我们看到，最后那张图识别出来的效果不是很好。但这个案例中，我们不考虑如何改进识别率，而是如何使用预训练模型得到上图效果。

3 代码

3.1 下载模型

我们使用 omz_downloader，它是 openvino-dev 包中的一个命令行工具。 omz_downloader 自动创建目录结构并下载所选模型。如果模型已下载，则跳过此步骤。所选模型来自公共目录，这意味着它必须转换为中间表示（IR）。

注意：如果要更改模型，我们可以直接修改模型名称，如"vehicle-detection-0201"、"vehicle-detection-0202"（关于模型之间的区别，参见Open Model Zoo以及我们上面章节的介绍）。此外，如果要改变精度，需要修改"FP32"、"FP16"、"FP16-INT8"中的精度值，不同的型号有不同的模型尺寸和精度值。

3.2 读取图片

导入图片，然后对于图片进行一些预处理，使其大小符合第一个车辆检测模型的输入要求。

def plt_show(raw_image):
    """
    Use matplot to show image inline
    raw_image: input image

    :param: raw_image:image array
    """
    plt.figure(figsize=(10, 6))
    plt.axis("off")
    plt.imshow(raw_image)

print('3 - Read image, and resize it in order to align with detection model inputs.')
# Read an image
image_de = cv2.imread("data/car1.jpg")
print("- original image shape: {}".format(image_de.shape))
# Resize to [3, 512, 512]
resized_image_de = cv2.resize(image_de, (width_de, height_de))
# Expand to [1, 3, 512, 512]
input_image_de = np.expand_dims(resized_image_de.transpose(2, 0, 1), 0)
print("- original image is reshaped into {}".format(input_image_de.shape))
# Show image
# plt_show(cv2.cvtColor(image_de, cv2.COLOR_BGR2RGB))

Terminal的记录：

3 - Read image, and resize it in order to align with detection model inputs.
- original image shape: (370, 499, 3)
- original image is reshaped into (1, 3, 512, 512)

3.3 使用检测模型检测车辆

回顾我们使用的识别模型，它的输出：[1,1,200,7]，即[1,1,N,7]，N指的是bounding box的数量。每一个检测框包括七个维度：[image_id, label, conf, x_min, y_min, x_max, y_max]。其中：

image_id - 批次中图像的 ID
标签 - 预测的类别 ID（0 - 车辆）
conf - 预测类的置信度
(x_min, y_min) - 边界框左上角的坐标
(x_max, y_max) - 右下边界框角的坐标

我们通过模型推理得到boxes，即识别的车辆位置以及执行度。然后，我们对其稍作处理，比如删除前两个维度（因为它们只是代表图像ID和预测类别，我们这里只有一个类别），然后，我们删除置信度与检测框为0的box。最后，我们将过滤下来的boxes通过crop_images函数，获得对应原输入照片的车辆位置（需要注意，我们一开始获得的车辆位置坐标是基于缩放过的图片基础上的）。

3.4 使用识别模型检测车辆识别车辆属性

选择一个检测到的框，然后裁剪到包含车辆的区域以使用识别模型进行测试。同样，我们需要调整输入图像的大小并运行推理。

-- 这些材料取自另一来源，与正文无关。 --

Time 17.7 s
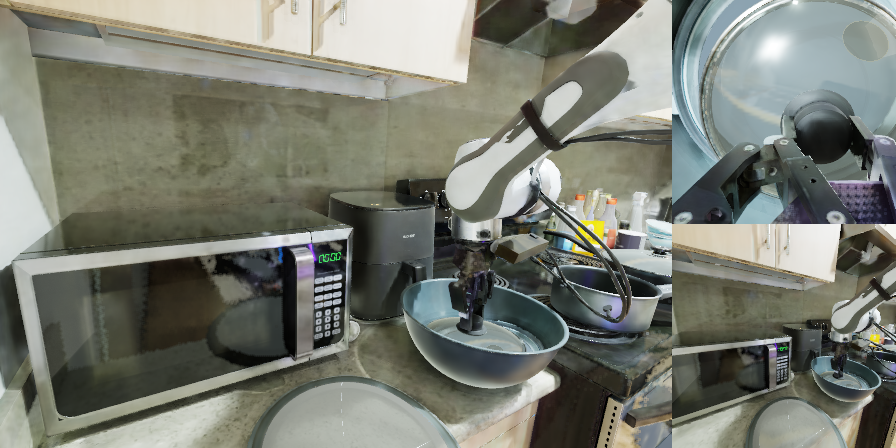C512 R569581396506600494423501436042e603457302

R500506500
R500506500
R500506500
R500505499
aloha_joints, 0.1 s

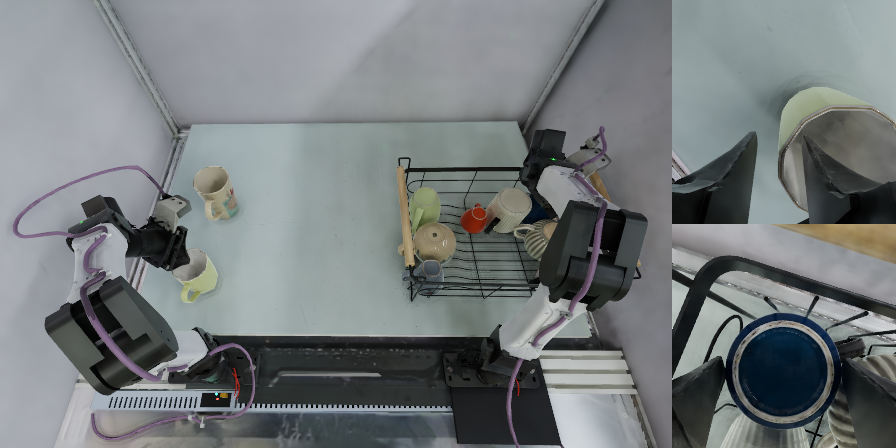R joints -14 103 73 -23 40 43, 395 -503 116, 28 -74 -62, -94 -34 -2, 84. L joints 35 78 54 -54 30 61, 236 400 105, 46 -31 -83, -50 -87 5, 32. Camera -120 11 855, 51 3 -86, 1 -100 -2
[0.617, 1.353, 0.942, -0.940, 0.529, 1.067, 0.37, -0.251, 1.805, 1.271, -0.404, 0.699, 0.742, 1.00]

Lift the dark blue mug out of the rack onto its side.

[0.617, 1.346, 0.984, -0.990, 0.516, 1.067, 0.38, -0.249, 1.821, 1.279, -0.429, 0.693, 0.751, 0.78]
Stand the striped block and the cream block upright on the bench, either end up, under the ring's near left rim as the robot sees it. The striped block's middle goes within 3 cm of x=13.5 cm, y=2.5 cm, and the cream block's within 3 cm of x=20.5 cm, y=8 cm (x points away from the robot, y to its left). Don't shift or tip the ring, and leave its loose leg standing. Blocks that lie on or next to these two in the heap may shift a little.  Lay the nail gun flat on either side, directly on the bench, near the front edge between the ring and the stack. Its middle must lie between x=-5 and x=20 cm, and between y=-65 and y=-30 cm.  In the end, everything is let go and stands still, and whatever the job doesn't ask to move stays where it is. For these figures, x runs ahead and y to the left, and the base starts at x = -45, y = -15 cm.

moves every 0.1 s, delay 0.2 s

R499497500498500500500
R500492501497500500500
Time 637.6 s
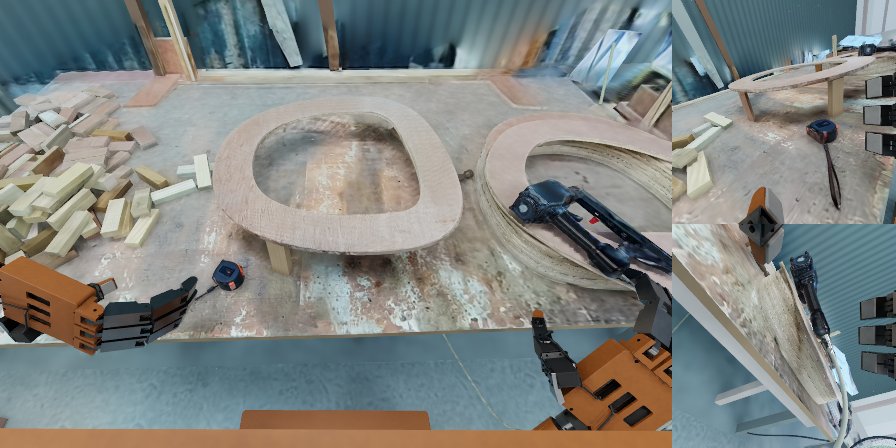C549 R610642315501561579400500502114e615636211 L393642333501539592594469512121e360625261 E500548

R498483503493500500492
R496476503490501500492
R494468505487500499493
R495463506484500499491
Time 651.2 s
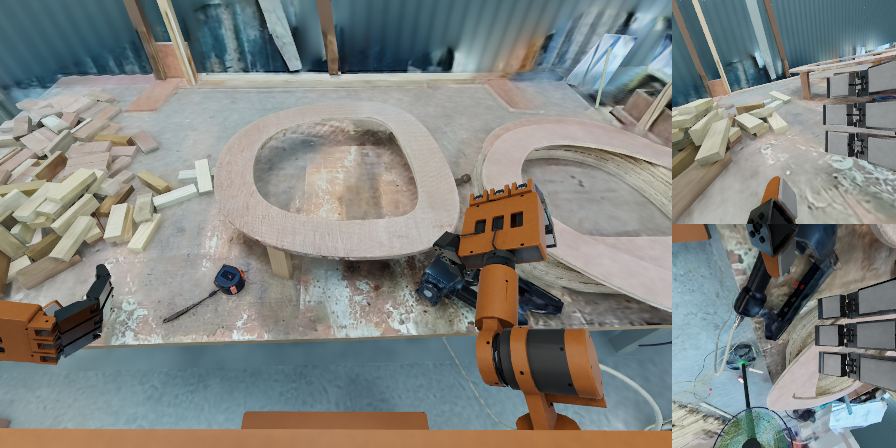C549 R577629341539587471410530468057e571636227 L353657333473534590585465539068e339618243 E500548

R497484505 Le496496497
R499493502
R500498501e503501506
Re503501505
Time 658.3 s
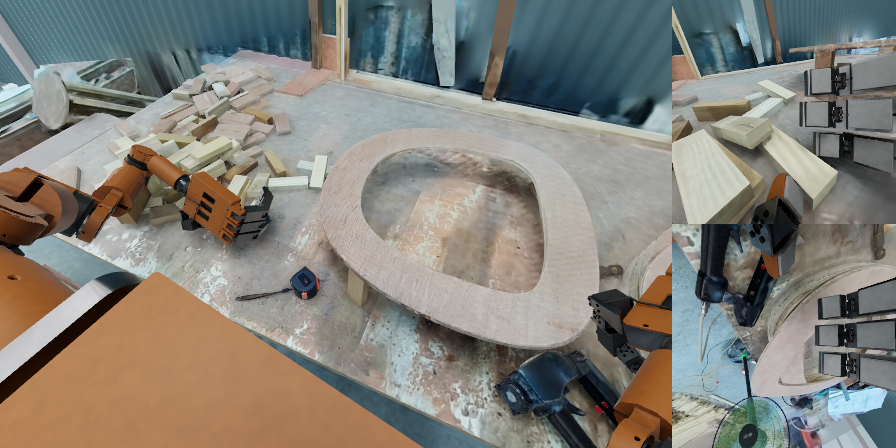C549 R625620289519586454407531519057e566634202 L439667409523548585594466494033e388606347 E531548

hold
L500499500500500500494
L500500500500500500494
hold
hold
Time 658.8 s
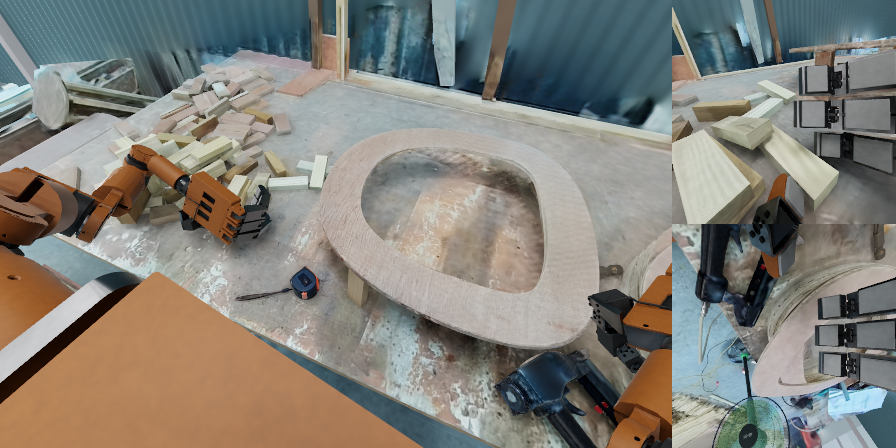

识别结果包含车辆颜色（白色、灰色、黄色、红色、绿色、蓝色、黑色）和车辆类型（汽车、公共汽车、卡车、货车）。接下来，我们需要计算每个属性的概率。最后，我们确定最大概率作为结果。

3.5 将检测识别模型串起来

最后，我们将两个模型串起来，最后返回类似结果章节的图。代码如下：

print("7 - Finally let's combine 2 models and show results.")

def convert_result_to_image(compiled_model_re, bgr_image, resized_image, boxes, threshold=0.6):
    """
    Use Detection model boxes to draw rectangles and plot the result
    
    :param: compiled_model_re: recognition net
    :param: input_key_re: recognition input key
    :param: bgr_image: raw image
    :param: resized_image: resized image
    :param: boxes: detection model returns rectangle position
    :param: threshold: confidence threshold
    :returns: rgb_image: processed image
    """
    # Define colors for boxes and descriptions
    colors = {"red": (255, 0, 0), "green": (0, 255, 0)}
    
    # Convert base image from bgr to rgb format
    rgb_image = cv2.cvtColor(bgr_image, cv2.COLOR_BGR2RGB)
    
    # Find cars' positions
    car_position = crop_images(image_de, resized_image, boxes)
    
    idx = 0
    for x_min, y_min, x_max, y_max in car_position:
        print("- Final car position {}: [{}]".format(idx, car_position[idx]))
        # Run vehicle recognition inference
        attr_color, attr_type = vehicle_recognition(compiled_model_re, (72, 72), 
                                                    image_de[y_min:y_max, x_min:x_max])
        print("- Final car recognition result: {}, {}".format(attr_color, attr_type))
        # close the vehicle window
        plt.close()

        # Draw bounding box based on position
        # Parameters in rectangle function are: image, start_point, end_point, color, thickness
        rgb_image = cv2.rectangle(rgb_image, (x_min, y_min), (x_max, y_max), colors["red"], 2)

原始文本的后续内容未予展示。